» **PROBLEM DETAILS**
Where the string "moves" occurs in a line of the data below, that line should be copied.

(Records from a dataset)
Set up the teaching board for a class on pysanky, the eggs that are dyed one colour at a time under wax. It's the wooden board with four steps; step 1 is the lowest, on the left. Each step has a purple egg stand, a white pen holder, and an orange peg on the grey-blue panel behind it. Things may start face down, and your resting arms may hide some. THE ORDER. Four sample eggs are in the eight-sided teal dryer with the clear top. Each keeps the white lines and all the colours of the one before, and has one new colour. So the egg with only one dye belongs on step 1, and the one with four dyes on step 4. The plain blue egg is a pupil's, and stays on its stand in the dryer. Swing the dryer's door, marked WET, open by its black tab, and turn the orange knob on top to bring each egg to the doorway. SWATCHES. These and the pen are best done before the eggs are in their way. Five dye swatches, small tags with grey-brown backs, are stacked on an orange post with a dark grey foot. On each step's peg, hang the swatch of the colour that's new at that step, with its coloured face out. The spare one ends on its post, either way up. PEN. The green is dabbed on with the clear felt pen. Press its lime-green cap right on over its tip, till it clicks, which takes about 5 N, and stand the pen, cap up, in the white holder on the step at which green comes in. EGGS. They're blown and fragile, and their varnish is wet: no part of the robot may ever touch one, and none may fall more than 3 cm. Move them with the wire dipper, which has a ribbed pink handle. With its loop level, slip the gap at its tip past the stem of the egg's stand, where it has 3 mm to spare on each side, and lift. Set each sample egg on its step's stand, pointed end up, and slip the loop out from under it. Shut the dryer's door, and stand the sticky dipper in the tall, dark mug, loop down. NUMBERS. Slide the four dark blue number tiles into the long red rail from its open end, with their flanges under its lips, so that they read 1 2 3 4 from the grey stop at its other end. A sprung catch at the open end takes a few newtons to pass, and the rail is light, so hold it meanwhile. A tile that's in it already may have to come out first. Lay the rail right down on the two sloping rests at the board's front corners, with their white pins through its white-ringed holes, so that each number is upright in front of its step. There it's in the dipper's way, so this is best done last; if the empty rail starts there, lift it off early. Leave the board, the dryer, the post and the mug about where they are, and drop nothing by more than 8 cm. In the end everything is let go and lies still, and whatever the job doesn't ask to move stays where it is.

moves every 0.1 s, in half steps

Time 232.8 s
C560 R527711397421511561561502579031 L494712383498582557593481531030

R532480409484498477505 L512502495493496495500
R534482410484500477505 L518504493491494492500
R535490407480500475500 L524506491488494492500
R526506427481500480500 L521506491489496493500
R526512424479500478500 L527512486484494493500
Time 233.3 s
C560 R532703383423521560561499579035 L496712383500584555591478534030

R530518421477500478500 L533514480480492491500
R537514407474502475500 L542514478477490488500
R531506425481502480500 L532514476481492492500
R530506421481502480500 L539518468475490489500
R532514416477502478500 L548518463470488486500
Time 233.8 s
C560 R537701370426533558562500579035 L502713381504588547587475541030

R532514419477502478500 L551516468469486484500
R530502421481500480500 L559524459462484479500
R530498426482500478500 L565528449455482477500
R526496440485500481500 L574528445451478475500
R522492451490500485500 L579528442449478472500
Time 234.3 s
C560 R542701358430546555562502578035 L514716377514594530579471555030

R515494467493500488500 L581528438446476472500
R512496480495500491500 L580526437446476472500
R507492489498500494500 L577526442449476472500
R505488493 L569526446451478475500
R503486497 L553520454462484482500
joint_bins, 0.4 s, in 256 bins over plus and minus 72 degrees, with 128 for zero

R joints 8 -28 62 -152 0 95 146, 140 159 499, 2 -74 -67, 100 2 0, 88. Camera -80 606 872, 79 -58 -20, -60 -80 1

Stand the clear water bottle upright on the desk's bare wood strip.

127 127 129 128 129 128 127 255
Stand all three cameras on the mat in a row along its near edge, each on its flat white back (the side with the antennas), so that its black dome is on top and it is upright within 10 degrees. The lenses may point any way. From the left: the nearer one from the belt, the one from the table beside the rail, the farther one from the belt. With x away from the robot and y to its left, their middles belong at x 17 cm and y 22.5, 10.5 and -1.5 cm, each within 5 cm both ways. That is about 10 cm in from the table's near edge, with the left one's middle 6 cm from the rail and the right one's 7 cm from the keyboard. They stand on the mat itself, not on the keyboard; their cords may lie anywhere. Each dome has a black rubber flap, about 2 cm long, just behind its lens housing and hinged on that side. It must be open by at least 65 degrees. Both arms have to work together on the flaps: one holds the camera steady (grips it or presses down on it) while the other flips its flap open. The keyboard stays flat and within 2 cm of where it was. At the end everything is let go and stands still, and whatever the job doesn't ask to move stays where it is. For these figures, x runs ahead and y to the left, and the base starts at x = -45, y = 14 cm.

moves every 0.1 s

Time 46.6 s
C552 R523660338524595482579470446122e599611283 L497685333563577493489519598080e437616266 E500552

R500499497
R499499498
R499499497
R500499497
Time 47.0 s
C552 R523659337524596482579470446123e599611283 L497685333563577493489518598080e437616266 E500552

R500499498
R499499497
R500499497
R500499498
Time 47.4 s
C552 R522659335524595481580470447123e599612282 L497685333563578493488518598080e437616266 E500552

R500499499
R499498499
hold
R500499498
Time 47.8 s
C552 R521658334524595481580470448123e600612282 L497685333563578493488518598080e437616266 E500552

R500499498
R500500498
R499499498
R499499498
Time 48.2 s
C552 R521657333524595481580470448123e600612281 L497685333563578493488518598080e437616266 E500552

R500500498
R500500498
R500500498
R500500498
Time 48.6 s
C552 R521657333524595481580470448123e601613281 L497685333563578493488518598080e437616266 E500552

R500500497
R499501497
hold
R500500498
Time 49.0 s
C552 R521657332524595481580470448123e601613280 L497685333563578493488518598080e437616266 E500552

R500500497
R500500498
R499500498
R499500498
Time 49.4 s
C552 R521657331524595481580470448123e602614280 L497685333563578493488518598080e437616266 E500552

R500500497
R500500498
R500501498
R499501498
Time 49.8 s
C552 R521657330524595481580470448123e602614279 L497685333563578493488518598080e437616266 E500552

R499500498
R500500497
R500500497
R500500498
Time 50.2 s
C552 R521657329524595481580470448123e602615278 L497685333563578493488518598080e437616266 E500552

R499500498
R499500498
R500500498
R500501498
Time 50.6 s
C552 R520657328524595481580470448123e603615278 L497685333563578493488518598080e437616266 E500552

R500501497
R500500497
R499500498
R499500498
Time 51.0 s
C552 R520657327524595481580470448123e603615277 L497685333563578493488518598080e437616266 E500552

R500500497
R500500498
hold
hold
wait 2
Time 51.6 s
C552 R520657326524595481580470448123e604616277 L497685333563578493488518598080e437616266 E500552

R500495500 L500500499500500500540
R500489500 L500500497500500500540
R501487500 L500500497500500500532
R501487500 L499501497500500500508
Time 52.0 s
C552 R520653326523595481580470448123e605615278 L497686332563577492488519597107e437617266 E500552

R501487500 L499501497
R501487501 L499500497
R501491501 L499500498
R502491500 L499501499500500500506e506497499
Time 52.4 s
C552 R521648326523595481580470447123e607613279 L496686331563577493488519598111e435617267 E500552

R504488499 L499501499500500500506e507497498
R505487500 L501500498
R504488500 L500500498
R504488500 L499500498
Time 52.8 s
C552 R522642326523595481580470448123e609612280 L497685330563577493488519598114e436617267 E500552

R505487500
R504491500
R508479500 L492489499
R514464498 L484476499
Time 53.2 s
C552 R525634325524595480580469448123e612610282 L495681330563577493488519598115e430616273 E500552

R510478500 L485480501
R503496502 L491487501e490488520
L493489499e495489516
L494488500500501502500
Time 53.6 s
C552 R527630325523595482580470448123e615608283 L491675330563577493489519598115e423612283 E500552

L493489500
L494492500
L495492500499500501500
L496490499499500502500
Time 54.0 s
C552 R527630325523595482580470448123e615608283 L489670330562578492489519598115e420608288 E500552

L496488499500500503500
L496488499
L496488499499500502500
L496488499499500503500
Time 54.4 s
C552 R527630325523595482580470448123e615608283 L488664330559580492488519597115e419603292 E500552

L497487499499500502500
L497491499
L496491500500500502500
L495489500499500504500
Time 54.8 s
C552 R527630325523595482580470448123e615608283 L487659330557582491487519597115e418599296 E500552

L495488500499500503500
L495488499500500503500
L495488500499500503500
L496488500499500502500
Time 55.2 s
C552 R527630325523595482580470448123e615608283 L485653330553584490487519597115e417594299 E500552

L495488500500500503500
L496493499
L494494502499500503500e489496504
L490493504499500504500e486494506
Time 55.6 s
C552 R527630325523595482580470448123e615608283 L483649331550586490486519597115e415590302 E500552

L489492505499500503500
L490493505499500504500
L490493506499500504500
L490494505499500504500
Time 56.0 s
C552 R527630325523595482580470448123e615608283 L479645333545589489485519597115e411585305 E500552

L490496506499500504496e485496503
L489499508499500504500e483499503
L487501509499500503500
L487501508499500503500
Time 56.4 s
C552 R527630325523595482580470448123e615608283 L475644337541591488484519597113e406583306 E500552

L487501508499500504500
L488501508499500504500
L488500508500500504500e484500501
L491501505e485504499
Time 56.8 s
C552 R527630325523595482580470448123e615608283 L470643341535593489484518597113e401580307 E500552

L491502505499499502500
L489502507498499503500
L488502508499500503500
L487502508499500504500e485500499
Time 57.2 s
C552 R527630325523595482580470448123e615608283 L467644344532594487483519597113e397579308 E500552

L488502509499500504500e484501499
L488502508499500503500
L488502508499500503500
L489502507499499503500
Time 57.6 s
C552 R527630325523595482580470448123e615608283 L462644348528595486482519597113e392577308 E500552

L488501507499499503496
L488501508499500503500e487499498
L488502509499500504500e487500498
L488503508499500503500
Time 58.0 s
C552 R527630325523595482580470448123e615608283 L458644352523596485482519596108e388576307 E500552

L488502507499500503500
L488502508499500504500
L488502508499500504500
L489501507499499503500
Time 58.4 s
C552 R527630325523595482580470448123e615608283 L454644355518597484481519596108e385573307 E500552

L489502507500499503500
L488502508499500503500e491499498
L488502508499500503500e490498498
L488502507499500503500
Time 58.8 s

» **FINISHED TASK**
moves every 0.1 s, in half steps
moves every 0.1 s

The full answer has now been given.